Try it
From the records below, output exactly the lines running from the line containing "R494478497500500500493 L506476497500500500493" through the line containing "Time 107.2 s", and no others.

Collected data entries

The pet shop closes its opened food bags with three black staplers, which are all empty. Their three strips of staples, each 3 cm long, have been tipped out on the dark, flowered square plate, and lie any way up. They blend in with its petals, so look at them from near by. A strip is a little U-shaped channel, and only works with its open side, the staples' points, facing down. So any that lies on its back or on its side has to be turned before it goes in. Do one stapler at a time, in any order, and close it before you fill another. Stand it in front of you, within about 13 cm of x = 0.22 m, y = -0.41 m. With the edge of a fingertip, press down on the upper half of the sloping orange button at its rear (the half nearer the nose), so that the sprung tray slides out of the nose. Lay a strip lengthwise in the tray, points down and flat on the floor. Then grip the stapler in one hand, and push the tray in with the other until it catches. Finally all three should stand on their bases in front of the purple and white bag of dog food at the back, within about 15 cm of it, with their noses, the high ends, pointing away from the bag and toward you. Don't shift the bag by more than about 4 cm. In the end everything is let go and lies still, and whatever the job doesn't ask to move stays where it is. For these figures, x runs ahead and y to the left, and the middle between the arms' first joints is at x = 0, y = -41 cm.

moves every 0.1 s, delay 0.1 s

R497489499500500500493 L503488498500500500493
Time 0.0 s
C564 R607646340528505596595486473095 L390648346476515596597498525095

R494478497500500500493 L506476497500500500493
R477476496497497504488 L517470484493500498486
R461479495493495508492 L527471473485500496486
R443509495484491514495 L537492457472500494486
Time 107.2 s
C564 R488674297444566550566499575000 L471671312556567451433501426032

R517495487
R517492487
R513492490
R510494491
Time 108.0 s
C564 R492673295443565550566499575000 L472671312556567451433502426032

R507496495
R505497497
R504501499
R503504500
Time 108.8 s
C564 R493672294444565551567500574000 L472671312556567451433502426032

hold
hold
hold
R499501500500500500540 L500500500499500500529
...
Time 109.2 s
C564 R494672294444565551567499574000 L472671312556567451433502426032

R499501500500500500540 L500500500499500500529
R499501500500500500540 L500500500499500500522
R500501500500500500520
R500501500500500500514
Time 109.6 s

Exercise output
R494478497500500500493 L506476497500500500493
R477476496497497504488 L517470484493500498486
R461479495493495508492 L527471473485500496486
R443509495484491514495 L537492457472500494486
Time 107.2 s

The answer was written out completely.